Part of those improvements involve cost reduction of EUVL (extreme ultraviolet lithography). EUVL is the most advanced semiconductor lithography. Today, though, the dominant lithography is deep ultraviolet, or DUV. Patterning fine features takes two passes through a DUV stepper, with each pass printing part of the pattern. The result is a more complex process with more layers, but this disadvantage is worth it because of the cost differential between the older technology and EUVL. Lower cost EUVL, however, changes that calculation, allowing chip makers to eliminate one pass and save money.
In the next plenary talk, Nelson Felix, director of technical strategy at IBM Semiconductors, agreed that the demand for AI has exploded, reporting that IBM’s customers now view the technology as critically important. Five or even three years ago, there might have been a single AI accelerator in a large computer. Now, there are many of them.
Part of the answer to meeting this need is to move into the third dimension. “We need to aggressively start looking at how we stack transistors,” Felix said.
Putting transistors atop on another will allow more of them to fit into a package. That increase combined with architecture changes will boost computing performance. Still more improvements can come from better measurement and process control of the patterning, Felix noted.

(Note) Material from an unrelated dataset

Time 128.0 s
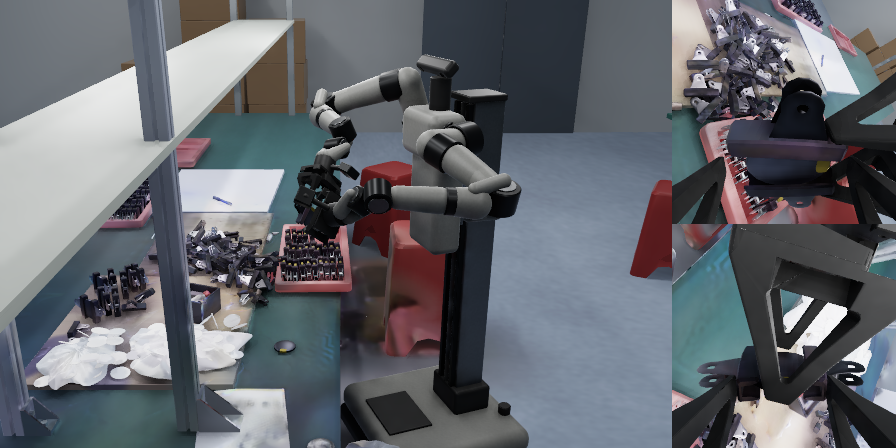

He added, though, that there are problems that neither classical computers nor AI can solve. An example is factoring a number into its components. This is so difficult for classical computers it forms the basis for the encryption used for financial and other highly secure transactions.
Factoring is easy, though, for a quantum computer, which uses the quantum effects of superposition, entanglement, and interference to operate on quantum bits (qubits). This power to do the impossible comes, in part, because instead of being a 1 or a 0, as is the case for bits in a classical computer, a qubit can be a 1, 0, or any value in-between. IBM and others have been working to achieve what quantum advantage – a quantum computer with enough qubits to be able to do what a classical computer cannot on a useful problem.
For its technology, IBM uses superconductors and has been making steady progress. By 2030 or shortly after that, the company expects to demonstrate quantum advantage. The hardware, though, is only part of what’s needed. There’s also the software and all the other elements required for people to use today’s computers.
Looking to the future, Felix mentioned data centers that would consist of a mix of classical, AI, and quantum computing platforms. Having a complete toolbox that doesn’t require extensive technology expertise is what end users really want, he noted.
"You don't have to worry about how AI works. You don't have to worry about how a quantum computer works. You just want answers,” Felix said.
Hank Hogan is a freelance science and technology writer.